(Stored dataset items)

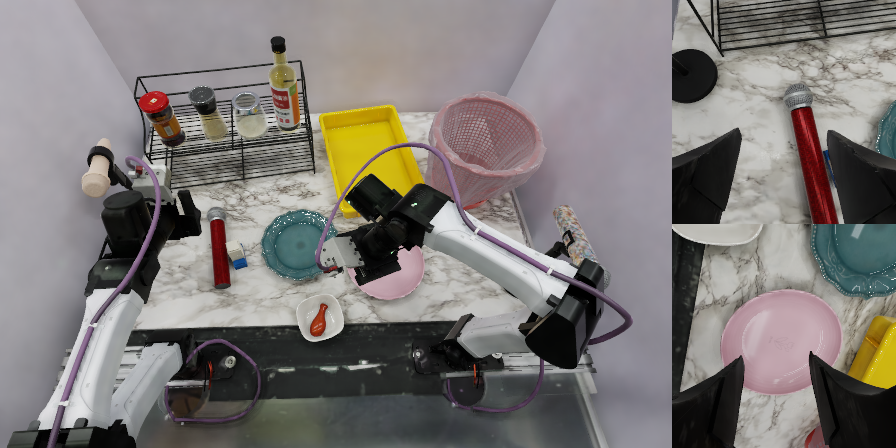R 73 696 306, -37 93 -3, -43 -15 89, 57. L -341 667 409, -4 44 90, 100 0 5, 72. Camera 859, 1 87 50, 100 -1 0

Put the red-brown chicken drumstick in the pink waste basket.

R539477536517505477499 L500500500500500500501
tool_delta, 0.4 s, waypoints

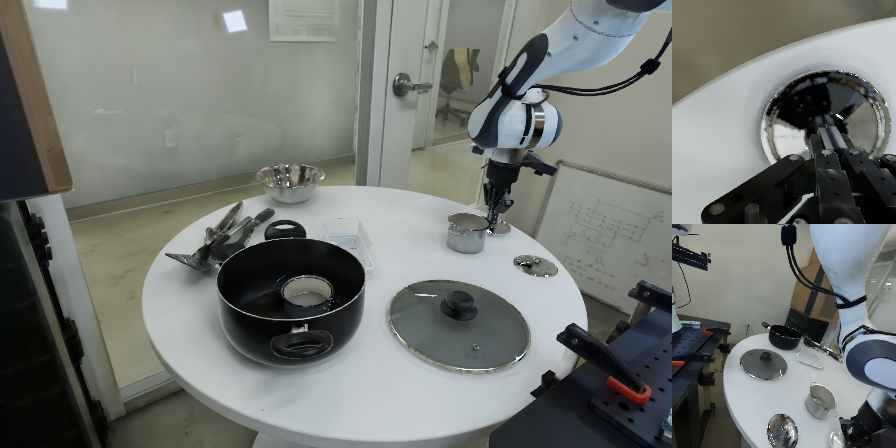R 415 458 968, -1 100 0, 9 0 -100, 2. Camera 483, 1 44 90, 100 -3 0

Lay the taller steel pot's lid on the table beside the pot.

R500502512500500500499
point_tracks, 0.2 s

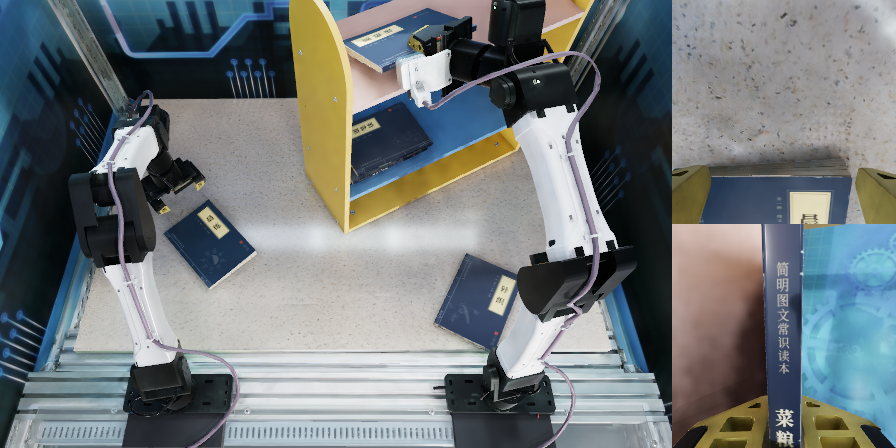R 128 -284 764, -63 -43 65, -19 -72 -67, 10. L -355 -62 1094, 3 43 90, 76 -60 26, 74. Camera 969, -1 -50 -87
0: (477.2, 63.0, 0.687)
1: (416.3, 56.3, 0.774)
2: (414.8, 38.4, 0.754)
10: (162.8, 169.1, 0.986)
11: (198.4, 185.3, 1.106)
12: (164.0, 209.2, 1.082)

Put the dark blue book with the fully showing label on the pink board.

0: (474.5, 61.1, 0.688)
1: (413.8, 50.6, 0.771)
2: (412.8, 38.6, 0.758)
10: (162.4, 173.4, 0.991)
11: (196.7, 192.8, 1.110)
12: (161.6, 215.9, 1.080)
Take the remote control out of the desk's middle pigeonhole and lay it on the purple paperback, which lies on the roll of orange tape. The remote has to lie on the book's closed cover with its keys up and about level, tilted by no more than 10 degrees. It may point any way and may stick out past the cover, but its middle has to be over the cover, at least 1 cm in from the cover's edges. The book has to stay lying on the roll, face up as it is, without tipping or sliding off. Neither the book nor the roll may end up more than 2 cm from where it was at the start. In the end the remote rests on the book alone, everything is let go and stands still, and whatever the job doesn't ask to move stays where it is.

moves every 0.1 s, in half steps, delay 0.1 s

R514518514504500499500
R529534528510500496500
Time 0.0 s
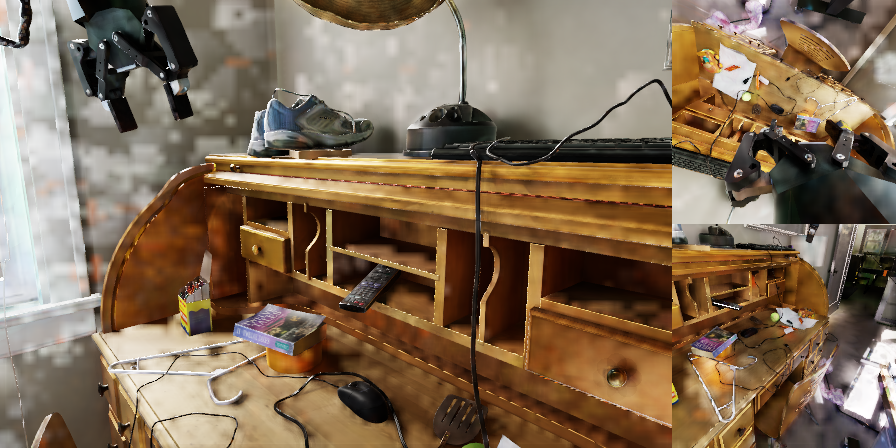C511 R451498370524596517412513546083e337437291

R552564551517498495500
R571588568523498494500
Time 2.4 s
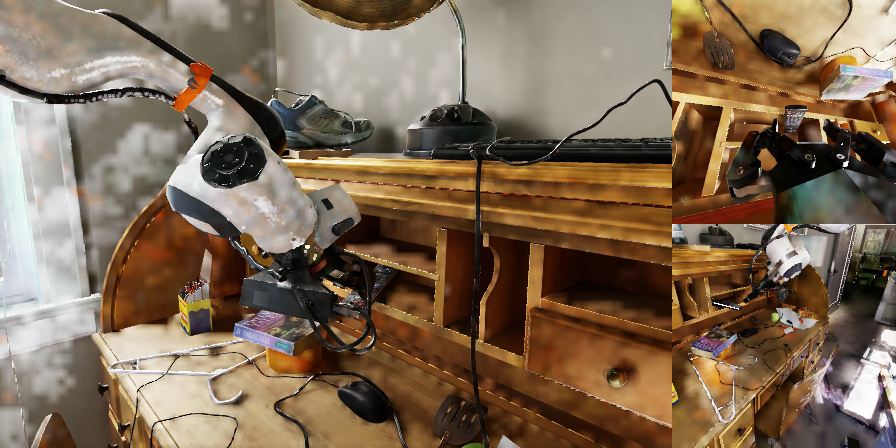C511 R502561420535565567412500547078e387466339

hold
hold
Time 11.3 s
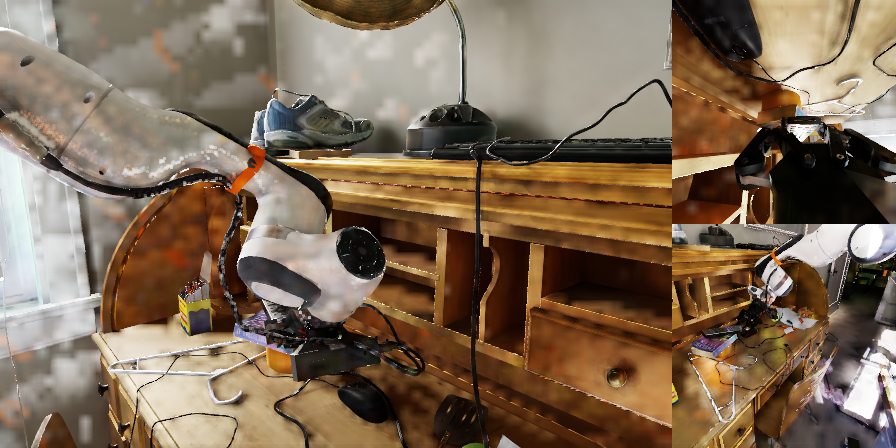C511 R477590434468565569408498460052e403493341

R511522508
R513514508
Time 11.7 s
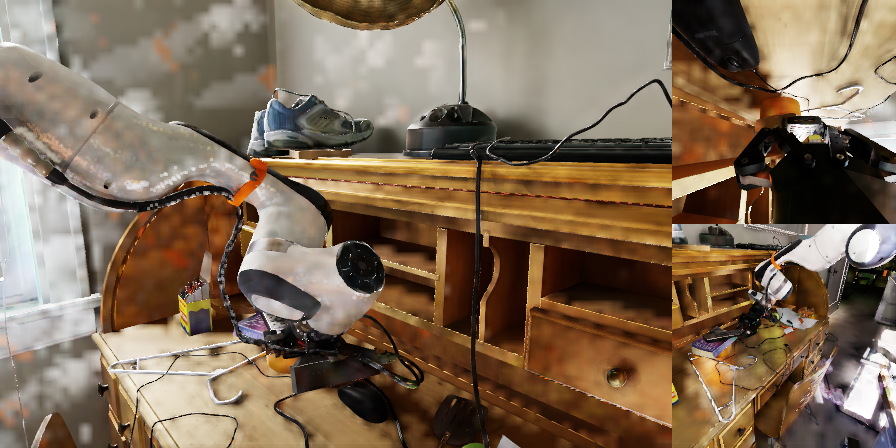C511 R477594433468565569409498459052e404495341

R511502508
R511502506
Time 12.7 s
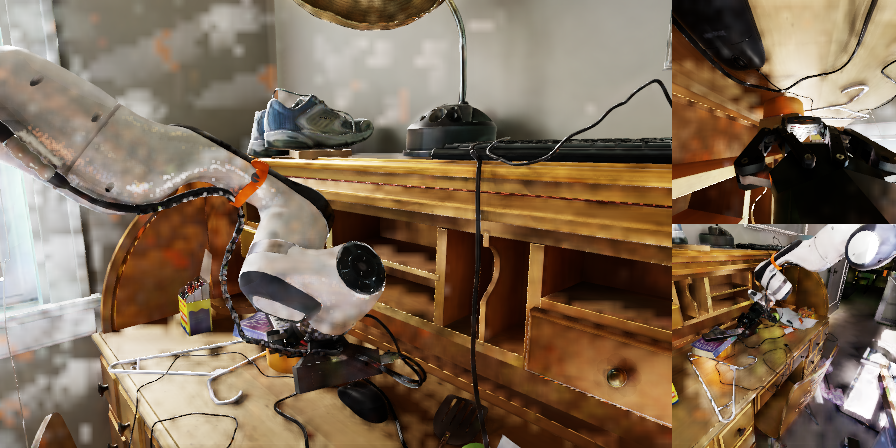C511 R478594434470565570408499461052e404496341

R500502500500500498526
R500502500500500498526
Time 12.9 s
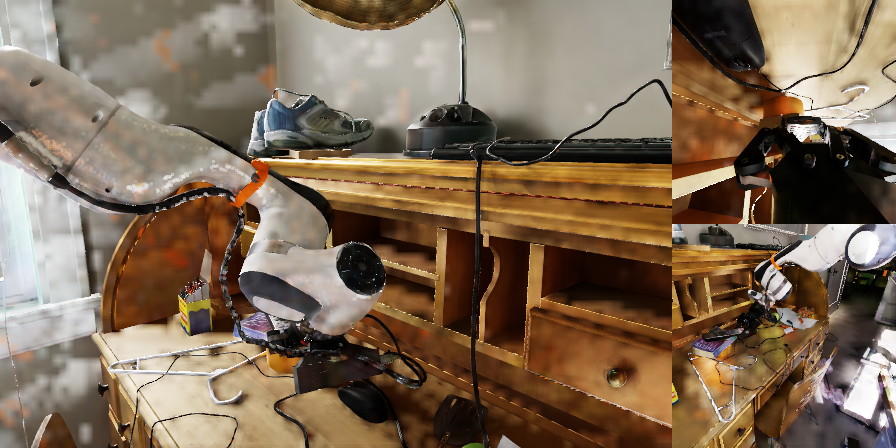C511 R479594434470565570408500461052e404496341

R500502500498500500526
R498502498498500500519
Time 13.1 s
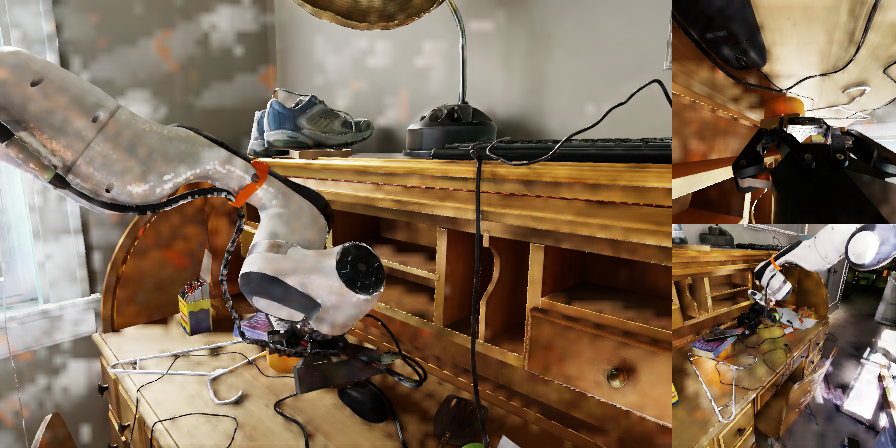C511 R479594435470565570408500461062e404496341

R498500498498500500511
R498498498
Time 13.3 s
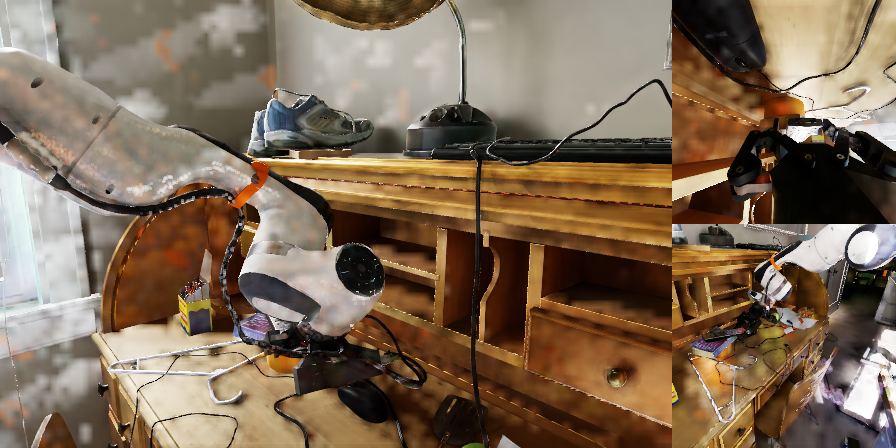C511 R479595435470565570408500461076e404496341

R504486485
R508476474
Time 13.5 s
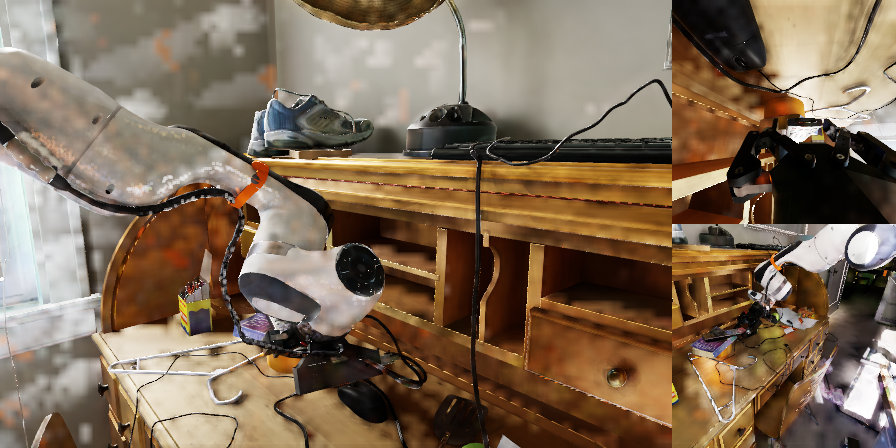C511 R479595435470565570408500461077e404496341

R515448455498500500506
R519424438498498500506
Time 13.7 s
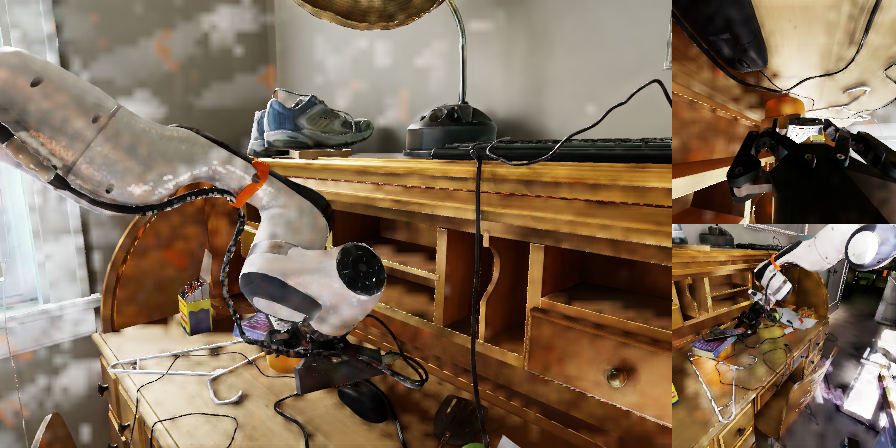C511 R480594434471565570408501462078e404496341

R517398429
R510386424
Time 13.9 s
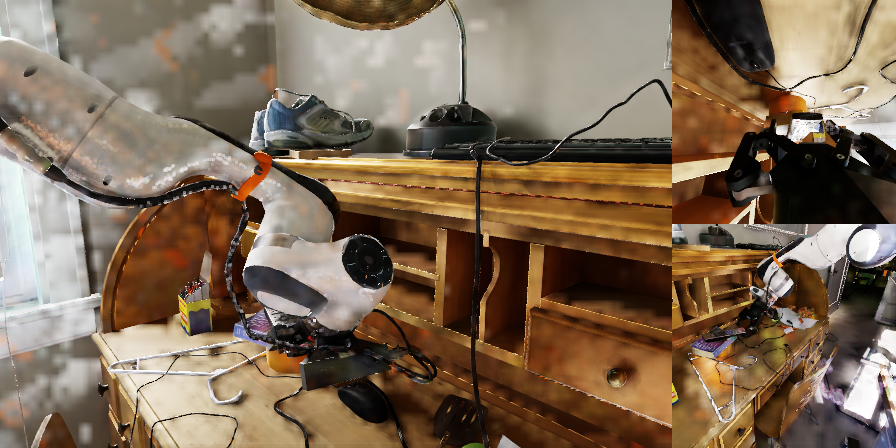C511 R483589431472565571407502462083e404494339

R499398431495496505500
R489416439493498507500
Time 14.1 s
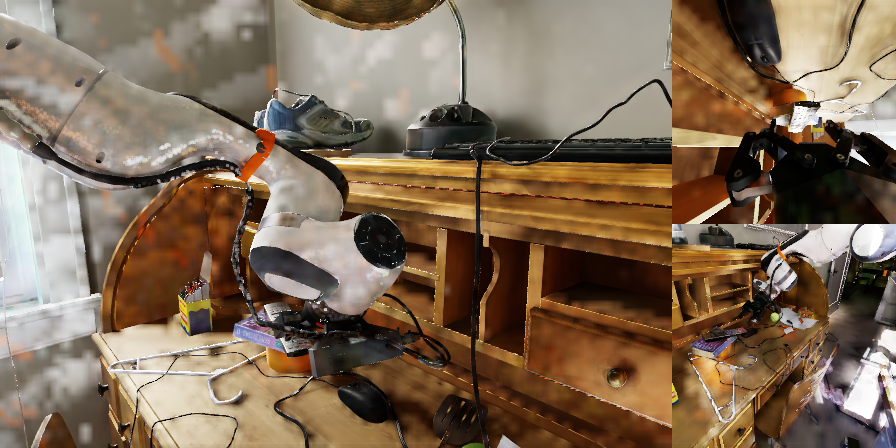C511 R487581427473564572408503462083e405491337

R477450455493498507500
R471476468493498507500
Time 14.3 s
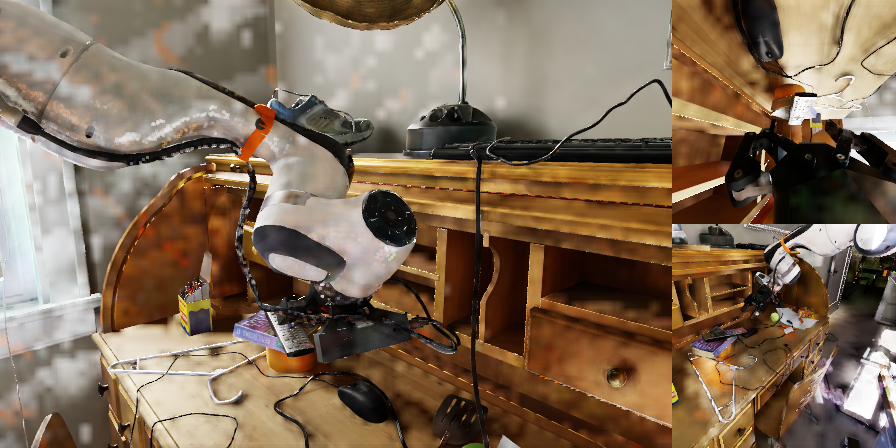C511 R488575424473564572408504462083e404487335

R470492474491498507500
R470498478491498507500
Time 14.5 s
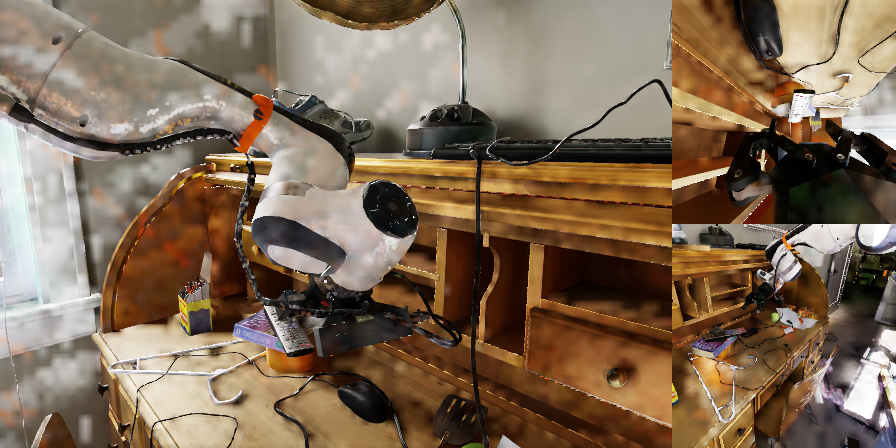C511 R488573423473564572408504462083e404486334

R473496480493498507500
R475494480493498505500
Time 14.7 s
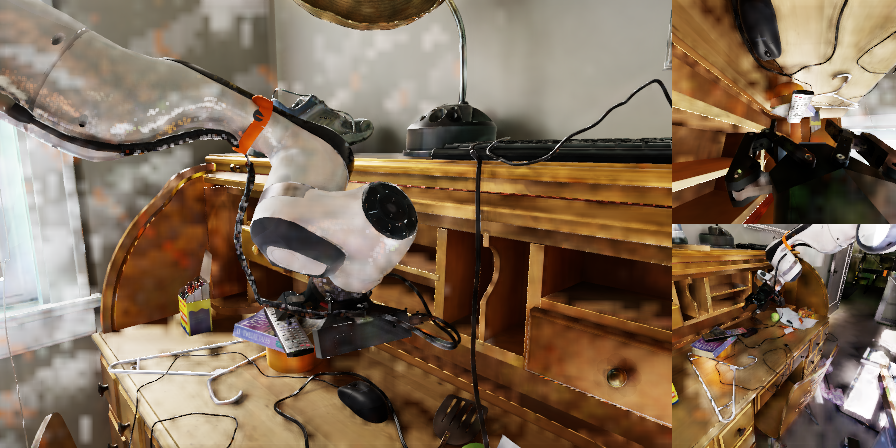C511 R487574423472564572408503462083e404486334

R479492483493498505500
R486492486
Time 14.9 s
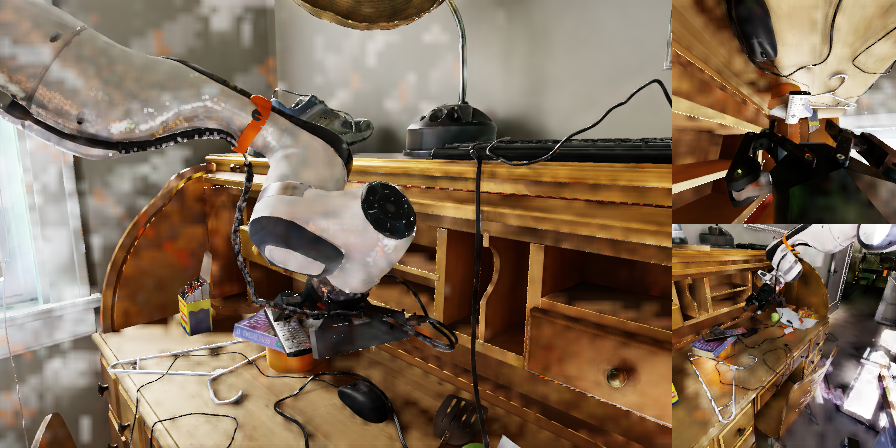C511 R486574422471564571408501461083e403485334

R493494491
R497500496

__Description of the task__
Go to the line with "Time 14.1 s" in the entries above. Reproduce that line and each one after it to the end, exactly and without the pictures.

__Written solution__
Time 14.1 s
C511 R487581427473564572408503462083e405491337

R477450455493498507500
R471476468493498507500
Time 14.3 s
C511 R488575424473564572408504462083e404487335

R470492474491498507500
R470498478491498507500
Time 14.5 s
C511 R488573423473564572408504462083e404486334

R473496480493498507500
R475494480493498505500
Time 14.7 s
C511 R487574423472564572408503462083e404486334

R479492483493498505500
R486492486
Time 14.9 s
C511 R486574422471564571408501461083e403485334

R493494491
R497500496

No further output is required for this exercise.